O
problema das leis é tema recorrente neste blog (para mais detalhes conferir aqui e aqui).
Pois bem, retorno ao tema após um fato ocorrido há aproximadamente três meses.
Antes, porém, de retratar o caso gostaria de iterar a função de uma lei
recorrendo à sabedoria cristã sobre o assunto esclarecida pelo próprio Jesus
Cristo:
“E dizia-lhes: ‘O sábado foi feito para o homem, e não
o homem para o sábado[...]’” (S. Marcos 2, 27)

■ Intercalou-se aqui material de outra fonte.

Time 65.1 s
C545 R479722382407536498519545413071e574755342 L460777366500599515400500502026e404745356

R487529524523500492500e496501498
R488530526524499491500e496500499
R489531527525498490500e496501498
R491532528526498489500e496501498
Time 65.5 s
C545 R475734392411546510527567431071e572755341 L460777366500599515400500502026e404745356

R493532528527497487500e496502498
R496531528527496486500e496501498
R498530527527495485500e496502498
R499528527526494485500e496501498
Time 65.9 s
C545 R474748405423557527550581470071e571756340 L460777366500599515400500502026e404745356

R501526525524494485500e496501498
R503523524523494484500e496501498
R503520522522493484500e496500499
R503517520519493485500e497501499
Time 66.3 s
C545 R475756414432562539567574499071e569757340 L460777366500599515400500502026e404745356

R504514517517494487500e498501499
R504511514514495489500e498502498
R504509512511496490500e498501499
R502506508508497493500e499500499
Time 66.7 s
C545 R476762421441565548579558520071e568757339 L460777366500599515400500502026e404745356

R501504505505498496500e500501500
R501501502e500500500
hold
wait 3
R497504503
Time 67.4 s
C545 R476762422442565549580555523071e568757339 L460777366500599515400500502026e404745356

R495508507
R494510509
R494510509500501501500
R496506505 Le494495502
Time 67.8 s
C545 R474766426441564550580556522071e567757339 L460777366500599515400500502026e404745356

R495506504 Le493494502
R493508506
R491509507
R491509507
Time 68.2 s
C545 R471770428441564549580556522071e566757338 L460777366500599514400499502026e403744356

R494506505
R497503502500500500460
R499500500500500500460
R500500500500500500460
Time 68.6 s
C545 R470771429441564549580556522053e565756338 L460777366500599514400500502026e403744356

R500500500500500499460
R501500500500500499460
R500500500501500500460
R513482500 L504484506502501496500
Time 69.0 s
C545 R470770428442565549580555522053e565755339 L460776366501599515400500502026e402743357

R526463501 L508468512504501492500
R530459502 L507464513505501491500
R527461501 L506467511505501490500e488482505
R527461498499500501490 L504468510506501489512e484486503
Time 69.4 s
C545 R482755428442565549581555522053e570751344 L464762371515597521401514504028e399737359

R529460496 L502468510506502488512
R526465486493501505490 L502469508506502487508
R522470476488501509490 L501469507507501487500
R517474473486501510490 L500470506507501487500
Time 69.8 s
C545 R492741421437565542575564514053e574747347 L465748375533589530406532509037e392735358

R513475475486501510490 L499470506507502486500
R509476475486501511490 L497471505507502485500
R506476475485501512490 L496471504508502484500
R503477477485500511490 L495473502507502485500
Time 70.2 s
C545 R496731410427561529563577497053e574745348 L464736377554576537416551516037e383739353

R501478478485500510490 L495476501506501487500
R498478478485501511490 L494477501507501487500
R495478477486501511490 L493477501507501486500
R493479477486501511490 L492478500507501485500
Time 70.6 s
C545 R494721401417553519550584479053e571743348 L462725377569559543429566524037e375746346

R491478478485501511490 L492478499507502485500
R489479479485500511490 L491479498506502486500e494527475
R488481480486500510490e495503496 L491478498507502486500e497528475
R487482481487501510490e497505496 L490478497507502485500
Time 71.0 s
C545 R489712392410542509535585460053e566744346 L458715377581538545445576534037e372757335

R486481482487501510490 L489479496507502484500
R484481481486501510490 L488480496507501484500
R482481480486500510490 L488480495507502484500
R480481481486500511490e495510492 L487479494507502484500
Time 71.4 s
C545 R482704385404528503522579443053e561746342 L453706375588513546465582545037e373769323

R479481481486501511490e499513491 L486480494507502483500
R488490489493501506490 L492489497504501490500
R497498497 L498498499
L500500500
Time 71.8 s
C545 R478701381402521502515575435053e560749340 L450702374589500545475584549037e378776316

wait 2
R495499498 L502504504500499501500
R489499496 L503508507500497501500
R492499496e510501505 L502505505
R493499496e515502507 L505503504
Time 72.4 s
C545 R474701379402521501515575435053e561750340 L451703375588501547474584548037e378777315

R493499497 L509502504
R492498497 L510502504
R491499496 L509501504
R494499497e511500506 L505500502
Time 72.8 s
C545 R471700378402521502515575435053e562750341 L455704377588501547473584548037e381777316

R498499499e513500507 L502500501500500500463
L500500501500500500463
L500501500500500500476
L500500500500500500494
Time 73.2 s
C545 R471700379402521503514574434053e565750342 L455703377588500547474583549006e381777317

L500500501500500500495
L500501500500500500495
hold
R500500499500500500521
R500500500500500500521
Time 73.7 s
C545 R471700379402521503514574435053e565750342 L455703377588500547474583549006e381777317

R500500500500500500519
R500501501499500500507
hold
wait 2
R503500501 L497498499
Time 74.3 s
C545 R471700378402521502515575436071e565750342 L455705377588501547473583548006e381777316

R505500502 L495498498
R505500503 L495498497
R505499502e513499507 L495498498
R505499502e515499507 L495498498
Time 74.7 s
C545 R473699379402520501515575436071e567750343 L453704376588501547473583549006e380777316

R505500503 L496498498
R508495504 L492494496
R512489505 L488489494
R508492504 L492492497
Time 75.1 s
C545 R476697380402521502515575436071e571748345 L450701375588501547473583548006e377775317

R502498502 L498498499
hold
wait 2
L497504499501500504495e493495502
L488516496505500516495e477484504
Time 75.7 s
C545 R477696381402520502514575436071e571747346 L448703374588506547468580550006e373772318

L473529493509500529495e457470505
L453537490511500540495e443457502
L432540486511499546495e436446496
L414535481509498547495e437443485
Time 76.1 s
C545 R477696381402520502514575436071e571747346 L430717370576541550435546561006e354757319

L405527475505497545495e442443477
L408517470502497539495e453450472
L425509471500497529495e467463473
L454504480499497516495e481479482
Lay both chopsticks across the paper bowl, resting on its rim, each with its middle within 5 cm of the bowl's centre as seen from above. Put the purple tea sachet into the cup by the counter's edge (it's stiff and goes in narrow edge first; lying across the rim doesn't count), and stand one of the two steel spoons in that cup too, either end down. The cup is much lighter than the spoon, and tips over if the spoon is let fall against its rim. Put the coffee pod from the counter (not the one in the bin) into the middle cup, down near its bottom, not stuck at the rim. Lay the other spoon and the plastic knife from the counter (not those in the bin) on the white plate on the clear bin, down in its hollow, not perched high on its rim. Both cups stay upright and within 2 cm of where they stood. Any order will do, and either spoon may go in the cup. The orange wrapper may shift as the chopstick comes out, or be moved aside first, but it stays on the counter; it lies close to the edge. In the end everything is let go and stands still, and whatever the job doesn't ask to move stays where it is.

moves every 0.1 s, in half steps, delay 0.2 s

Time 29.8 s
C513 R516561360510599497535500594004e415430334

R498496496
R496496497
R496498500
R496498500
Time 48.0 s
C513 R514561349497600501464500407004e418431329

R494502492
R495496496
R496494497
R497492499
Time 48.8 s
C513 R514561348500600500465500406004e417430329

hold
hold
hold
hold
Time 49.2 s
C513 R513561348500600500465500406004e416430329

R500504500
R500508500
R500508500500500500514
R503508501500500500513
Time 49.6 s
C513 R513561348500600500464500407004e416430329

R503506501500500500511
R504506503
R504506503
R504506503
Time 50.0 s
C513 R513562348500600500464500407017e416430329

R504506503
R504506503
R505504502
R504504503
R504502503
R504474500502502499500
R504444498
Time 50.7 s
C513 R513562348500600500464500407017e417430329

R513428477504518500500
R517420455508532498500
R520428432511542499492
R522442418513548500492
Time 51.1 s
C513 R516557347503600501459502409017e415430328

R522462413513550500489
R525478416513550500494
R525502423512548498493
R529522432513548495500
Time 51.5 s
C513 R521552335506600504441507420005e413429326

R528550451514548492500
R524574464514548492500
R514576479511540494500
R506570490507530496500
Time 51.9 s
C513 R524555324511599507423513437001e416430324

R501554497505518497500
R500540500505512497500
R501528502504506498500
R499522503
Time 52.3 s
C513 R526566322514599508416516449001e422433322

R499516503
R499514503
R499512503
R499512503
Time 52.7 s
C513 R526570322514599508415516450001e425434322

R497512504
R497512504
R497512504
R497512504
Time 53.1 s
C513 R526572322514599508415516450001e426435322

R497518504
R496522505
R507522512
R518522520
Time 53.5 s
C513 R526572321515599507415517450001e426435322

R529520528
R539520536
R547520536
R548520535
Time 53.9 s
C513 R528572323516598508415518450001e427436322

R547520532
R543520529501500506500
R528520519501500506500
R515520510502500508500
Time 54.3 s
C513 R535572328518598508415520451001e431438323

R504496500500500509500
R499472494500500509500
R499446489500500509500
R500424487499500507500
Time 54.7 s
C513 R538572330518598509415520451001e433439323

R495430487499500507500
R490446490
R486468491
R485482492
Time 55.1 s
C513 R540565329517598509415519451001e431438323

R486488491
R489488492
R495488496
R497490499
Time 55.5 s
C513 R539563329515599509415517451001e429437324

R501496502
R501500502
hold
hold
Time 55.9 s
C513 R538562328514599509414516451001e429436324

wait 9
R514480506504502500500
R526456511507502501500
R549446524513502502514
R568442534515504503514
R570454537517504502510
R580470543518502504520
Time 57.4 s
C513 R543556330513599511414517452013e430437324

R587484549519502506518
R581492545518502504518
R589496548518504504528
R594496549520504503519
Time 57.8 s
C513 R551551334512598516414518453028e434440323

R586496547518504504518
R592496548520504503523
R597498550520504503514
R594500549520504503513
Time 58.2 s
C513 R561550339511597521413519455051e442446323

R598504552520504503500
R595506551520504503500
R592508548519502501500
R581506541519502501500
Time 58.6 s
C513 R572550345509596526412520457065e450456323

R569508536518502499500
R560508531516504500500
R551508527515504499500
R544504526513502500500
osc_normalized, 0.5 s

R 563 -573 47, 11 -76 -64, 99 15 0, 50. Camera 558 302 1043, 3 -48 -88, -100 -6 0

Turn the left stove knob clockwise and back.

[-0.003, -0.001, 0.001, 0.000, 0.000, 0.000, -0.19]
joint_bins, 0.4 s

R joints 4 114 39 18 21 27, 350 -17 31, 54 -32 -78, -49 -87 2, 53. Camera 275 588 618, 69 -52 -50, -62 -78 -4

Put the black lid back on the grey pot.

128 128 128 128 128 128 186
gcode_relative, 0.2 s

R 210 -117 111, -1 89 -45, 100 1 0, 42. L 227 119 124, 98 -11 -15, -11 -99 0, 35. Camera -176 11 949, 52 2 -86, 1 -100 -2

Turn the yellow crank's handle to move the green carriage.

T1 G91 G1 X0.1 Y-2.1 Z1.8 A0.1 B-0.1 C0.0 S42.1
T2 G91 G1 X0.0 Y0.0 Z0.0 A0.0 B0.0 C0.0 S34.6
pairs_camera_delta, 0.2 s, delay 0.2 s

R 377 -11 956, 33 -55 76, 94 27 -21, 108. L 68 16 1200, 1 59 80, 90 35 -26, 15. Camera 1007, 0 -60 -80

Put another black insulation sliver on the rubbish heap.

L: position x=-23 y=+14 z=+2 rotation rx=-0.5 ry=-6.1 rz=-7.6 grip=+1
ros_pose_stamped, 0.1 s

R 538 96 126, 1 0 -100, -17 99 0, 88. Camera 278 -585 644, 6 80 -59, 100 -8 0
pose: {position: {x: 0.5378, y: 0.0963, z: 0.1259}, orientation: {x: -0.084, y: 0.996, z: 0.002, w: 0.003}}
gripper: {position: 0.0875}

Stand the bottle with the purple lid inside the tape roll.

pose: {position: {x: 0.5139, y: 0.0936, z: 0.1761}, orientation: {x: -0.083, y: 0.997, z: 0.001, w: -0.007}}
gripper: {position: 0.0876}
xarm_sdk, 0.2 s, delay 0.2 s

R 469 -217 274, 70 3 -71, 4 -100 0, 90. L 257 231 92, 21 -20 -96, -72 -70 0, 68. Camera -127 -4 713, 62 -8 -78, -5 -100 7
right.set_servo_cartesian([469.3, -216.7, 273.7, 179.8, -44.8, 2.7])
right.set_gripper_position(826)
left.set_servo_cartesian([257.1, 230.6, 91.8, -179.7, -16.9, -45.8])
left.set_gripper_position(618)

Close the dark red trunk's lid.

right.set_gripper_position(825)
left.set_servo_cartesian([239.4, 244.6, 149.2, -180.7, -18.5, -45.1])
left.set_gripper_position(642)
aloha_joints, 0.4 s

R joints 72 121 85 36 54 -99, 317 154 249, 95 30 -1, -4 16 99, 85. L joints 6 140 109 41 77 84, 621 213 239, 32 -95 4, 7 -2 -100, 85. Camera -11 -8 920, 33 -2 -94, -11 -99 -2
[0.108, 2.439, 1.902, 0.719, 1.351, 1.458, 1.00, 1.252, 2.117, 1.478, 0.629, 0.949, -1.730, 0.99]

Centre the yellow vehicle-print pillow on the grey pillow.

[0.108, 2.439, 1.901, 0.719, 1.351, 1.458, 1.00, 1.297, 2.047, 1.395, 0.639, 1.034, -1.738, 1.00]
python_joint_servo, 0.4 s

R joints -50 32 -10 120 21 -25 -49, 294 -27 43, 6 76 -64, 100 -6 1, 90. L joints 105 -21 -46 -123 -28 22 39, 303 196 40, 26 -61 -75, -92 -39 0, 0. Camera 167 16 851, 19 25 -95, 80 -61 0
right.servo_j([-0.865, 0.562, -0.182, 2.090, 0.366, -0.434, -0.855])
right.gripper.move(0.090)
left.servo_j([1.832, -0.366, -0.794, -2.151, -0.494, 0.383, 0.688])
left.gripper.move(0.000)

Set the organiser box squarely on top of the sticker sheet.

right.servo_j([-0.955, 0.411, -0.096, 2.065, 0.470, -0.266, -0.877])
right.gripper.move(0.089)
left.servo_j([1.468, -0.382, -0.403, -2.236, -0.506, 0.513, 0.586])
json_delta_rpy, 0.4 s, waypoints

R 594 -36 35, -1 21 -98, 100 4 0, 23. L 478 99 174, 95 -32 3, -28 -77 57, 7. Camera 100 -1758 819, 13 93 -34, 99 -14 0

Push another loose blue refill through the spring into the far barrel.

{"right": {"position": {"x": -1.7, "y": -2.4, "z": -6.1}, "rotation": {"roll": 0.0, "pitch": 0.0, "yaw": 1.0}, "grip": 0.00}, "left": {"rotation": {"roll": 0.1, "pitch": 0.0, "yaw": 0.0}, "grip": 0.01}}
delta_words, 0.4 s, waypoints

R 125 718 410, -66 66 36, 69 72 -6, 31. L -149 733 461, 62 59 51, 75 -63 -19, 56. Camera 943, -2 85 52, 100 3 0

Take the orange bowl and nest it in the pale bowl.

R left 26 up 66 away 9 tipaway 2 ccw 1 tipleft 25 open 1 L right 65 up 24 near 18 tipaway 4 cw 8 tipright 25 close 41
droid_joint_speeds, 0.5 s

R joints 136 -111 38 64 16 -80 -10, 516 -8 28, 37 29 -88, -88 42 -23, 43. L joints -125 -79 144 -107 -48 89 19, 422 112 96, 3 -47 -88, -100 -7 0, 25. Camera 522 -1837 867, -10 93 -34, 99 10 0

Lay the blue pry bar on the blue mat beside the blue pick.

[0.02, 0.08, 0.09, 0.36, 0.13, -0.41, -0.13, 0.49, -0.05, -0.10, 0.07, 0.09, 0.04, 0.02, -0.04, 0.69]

“Ai de vós, escribas e fariseus hipócritas! Pagais o
dízimo da hortelã, do endro e do cominho e desprezais os preceitos mais
importantes da lei: a justiça, a misericórdia, a fidelidade. Eis o que era
preciso praticar em primeiro lugar, sem, contudo deixar o restante.” (S. Mateus 23, 23)
Essas
palavras iluminam a questão não sendo, por isso, necessário recorrer a extensas
teorias jurídicas ou intricadas especulações de filosofia moral. Percebe-se,
partindo do exemplo evangélico, que a lei não é fim em si mesma, mas algo que
visa garantir ou proteger um fim verdadeiro, logo não é um princípio isolado da
ação humana estando por sua vez subordinada a instâncias superiores tomando
aqui de empréstimo o vocabulário jurídico. Em outros tempos dizer isso seria
“chover no molhado”, mas hoje é preciso reiterar essa característica da lei
frente à dissolução de valores e conceitos até então basilares para as
sociedades ocidentais.
Tais
considerações nos ajudam a compreender a situação que presenciei e que
mencionei brevemente acima. Minha esposa e eu havíamos indo ao centro de Belo
Horizonte num domingo de manhã e enquanto eu estacionava o carro ela foi para a
feira onde nos encontraríamos. Na véspera a BHTRANS, empresa responsável pelo
trânsito na cidade, havia feito diversas modificações no trânsito da área
central confundindo as pessoas. Pois bem, minha esposa que estava grávida quase
foi atropelada por ciclistas e skatistas praticamente ao lado de um agente de
trânsito que tentava sozinho e em vão organizar o fluxo de veículos. O fato que
me indignou nessa circunstância foi que enquanto um agente apenas tentava
organizar o trânsito eu via outros dois agentes acompanhados por policiais
rebocando carros estacionados em local proibido, pois só era permitido parar.
Retomo
aqui a reflexão sobre a função de uma lei, não com o objetivo de questionar a
legitimidade das autuações aplicadas pelos os agentes que multavam os donos dos
veículos estacionados irregularmente, mas com o intuito de questionar se o real
objetivo dos agentes da BHTRANS é proteger as pessoas no trânsito ou não.
Atitudes como a que acabo de citar colocam em xeque as prioridades do Estado,
representado pelos agentes em questão, bem como dão razão à existência de
termos como “indústria da multa” e “arrecadação extra” que são mui justamente
atribuídos a agências como a BHTRANS. Cai por terra também aquele papo furado
de que a “ideia não é multar, mas educar”. Isso porque o discurso é um e a
prática é outra e quem não percebe isso ou é muito inocente ou age de má fé.
Está
claro no Brasil que a lei é manipulada conforme a vontade dos agentes públicos
e a imensidão da máquina pública movida a burocracia joga com a lei. Dessa
forma ela não serve ao bem público que deveria ser o seu objetivo, bem como o
da política, mas conforme as conveniências de determinados setores que
controlam a máquina estatal. Surge então fenômenos como a da indústria da multa
que se baseando inicialmente em algo bom acaba servindo à prática do mal porque
inverte a ordem das coisas e dos valores. Voltamos então ao questionamento de
Jesus se a lei está servindo realmente ao homem.